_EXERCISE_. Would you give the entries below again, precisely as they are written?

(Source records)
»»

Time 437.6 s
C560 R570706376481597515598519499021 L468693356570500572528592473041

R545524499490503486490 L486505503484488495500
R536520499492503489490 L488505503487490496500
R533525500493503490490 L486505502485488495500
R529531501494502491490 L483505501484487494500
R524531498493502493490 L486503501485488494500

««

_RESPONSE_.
Time 437.6 s
C560 R570706376481597515598519499021 L468693356570500572528592473041

R545524499490503486490 L486505503484488495500
R536520499492503489490 L488505503487490496500
R533525500493503490490 L486505502485488495500
R529531501494502491490 L483505501484487494500
R524531498493502493490 L486503501485488494500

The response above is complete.